A Varanasi court on Tuesday deferred its judgement till November 14 on a plea seeking permission to worship a “shivling” that Hindu petitioners claim was found in the Gyanvapi mosque in Varanasi during a survey of the site, Live Law reported.
In May, the survey report had stated that an oval-shaped object had been found inside an ablution tank at the mosque. Hindu petitioners claimed the object is a shivling, a symbolic representation of the Hindu deity Shiva. Muslims, however, say that it is actually a fountain.
The plea was filed by Kiran Singh, the international general secretary of the Vishwa Vedic Sanatan Sangh, before the district court of Varanasi, on May 24.
In his plea, Singh had also demanded to hand over the entire Gyanvapi complex to the Hindus and ban the entry of Muslims inside its premises.
On May 25, Varanasi District Judge AK Vishvesh had transferred the matter to a fast-track court. The court had reserved its order on the suit on October 27.
Meanwhile, at the hearing of a separate plea last month, the Varanasi district court had said that allowing any kind of survey within the mosque premises will be a violation of the Supreme Court order from May, which had ordered for the area to be protected.
The district court passed the order on a petition filed by the Hindu plaintiffs on September 22. They had sought carbon dating of the oval-shaped object, a method used to determine the age of an archaeological item.
The district court order was challenged before the Allahabad High Court on November 4. The High Court had then issued a notice to the Archaeological Survey of India, asking it to say on whether it was possible to conduct a scientific investigation of the purported shivling.
The Gyanvapi case
In May, a Varanasi civil court had allowed for a video survey of the mosque, which found that an oval object was present on the premises. Based on the plaintiff’s submission, the civil court ordered the area where the oval object was found to be sealed.
When the mosque committee appealed against the civil court order, the Supreme Court, on May 17, directed that the object found during the survey be protected.

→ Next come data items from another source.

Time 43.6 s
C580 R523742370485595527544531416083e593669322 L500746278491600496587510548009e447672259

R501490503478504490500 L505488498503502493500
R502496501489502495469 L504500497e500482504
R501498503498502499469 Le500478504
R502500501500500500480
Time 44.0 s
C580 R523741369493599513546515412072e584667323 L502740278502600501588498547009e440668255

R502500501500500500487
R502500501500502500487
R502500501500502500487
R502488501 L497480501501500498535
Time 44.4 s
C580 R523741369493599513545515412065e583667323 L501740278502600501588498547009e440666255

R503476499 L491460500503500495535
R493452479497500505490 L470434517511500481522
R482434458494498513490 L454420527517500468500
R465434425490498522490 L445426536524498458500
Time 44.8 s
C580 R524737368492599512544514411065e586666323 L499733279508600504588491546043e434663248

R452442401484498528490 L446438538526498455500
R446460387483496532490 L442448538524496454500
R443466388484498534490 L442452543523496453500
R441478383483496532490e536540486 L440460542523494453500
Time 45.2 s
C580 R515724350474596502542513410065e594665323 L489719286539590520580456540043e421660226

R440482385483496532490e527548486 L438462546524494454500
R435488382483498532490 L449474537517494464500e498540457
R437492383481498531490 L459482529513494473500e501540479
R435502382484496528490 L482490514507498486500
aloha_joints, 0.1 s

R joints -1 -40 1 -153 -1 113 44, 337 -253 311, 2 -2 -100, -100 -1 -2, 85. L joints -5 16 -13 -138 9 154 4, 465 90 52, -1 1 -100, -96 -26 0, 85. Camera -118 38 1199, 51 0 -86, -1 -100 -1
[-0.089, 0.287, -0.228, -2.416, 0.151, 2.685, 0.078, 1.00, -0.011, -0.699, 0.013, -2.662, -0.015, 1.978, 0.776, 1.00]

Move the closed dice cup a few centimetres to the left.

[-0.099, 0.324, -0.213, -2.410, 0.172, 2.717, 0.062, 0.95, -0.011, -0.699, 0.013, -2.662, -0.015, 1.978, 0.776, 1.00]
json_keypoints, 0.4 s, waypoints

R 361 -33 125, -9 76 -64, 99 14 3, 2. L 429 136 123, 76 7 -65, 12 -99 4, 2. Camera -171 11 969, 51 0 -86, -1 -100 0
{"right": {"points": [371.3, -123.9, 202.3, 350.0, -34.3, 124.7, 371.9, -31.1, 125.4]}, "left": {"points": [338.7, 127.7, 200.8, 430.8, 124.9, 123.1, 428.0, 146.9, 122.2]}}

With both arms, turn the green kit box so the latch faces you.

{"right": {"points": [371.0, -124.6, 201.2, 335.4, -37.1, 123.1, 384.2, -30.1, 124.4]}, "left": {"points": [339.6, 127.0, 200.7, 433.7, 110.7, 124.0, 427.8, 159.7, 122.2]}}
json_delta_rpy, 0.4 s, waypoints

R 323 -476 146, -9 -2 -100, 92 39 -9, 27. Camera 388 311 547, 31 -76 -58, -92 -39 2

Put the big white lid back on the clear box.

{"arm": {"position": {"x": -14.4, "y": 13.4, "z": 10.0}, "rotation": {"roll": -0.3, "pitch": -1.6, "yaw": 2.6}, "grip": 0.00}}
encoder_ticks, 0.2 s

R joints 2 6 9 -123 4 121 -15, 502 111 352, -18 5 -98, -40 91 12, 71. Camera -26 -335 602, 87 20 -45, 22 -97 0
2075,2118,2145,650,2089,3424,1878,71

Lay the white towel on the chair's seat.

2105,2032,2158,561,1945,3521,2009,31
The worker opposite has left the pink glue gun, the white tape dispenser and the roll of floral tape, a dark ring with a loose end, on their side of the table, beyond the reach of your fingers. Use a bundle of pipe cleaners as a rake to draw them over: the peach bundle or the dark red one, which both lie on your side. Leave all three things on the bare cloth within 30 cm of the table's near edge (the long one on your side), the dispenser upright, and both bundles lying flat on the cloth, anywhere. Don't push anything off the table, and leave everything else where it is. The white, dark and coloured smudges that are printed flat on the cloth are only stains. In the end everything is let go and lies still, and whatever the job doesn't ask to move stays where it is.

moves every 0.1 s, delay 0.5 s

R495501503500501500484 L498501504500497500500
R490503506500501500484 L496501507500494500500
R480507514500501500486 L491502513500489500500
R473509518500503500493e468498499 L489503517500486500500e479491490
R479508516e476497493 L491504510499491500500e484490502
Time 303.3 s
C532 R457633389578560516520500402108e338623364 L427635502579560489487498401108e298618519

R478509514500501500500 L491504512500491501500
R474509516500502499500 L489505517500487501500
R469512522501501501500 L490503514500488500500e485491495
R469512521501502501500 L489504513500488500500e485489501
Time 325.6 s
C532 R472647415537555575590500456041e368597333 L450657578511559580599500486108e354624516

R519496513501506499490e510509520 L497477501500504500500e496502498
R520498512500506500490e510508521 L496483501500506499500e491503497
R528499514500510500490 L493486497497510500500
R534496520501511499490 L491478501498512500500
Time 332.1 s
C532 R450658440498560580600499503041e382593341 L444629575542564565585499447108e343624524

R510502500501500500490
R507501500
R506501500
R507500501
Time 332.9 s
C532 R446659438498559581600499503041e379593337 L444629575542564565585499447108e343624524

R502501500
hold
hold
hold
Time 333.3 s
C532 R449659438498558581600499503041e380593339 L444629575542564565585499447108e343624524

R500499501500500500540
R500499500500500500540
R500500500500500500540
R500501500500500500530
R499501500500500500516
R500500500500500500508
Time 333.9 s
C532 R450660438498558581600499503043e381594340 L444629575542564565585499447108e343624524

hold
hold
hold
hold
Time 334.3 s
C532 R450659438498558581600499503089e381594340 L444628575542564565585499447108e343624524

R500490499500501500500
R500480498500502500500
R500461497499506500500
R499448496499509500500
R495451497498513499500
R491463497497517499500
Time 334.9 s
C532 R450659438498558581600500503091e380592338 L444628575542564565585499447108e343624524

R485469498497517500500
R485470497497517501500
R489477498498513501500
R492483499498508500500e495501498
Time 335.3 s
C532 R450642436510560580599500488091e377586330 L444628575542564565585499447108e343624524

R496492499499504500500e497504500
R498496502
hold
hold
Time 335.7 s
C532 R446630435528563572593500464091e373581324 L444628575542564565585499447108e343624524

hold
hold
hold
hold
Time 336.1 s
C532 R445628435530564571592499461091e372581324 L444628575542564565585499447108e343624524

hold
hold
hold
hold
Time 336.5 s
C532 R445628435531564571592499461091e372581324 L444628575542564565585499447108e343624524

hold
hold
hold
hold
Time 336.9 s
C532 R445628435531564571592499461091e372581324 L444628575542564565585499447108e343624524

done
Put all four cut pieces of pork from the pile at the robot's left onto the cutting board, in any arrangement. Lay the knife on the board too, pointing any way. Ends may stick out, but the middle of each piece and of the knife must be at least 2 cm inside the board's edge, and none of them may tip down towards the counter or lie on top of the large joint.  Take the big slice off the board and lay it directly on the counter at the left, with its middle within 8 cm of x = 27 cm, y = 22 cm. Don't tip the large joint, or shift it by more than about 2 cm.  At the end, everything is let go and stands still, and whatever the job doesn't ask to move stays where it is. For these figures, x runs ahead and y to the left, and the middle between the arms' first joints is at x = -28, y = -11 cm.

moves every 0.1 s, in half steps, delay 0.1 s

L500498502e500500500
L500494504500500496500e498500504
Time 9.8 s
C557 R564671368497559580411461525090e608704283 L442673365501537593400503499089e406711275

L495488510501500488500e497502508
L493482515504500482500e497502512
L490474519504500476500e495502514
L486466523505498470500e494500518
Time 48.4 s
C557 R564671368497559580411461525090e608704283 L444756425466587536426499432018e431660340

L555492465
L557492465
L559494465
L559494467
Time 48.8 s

It also transferred the case to the district court in Varanasi, ordering it to decide first on the maintainability of the suit under Order 7 Rule 11 of the Code of Civil Procedure, 1908, which lays down the conditions when certain pleas will be barred.
On September 12, District Judge AK Vishvesha dismissed the mosque committee’s application and held that the petitioners’ plea to worship Hindu gods was maintainable and could be heard further.
The judge accepted the argument by the Hindu plaintiffs that they did not want to convert the religious nature of the mosque. The court said that the Hindus only wanted to worship the deities inside the mosque complex, something they did incessantly till 1993 and once a year after that.
Following the September 12 verdict, one of the Hindu plaintiffs in the case filed a caveat in the Allahabad High Court, urging the authorities to hear her if the mosque committee moves a revision plea against the Varanasi court’s order.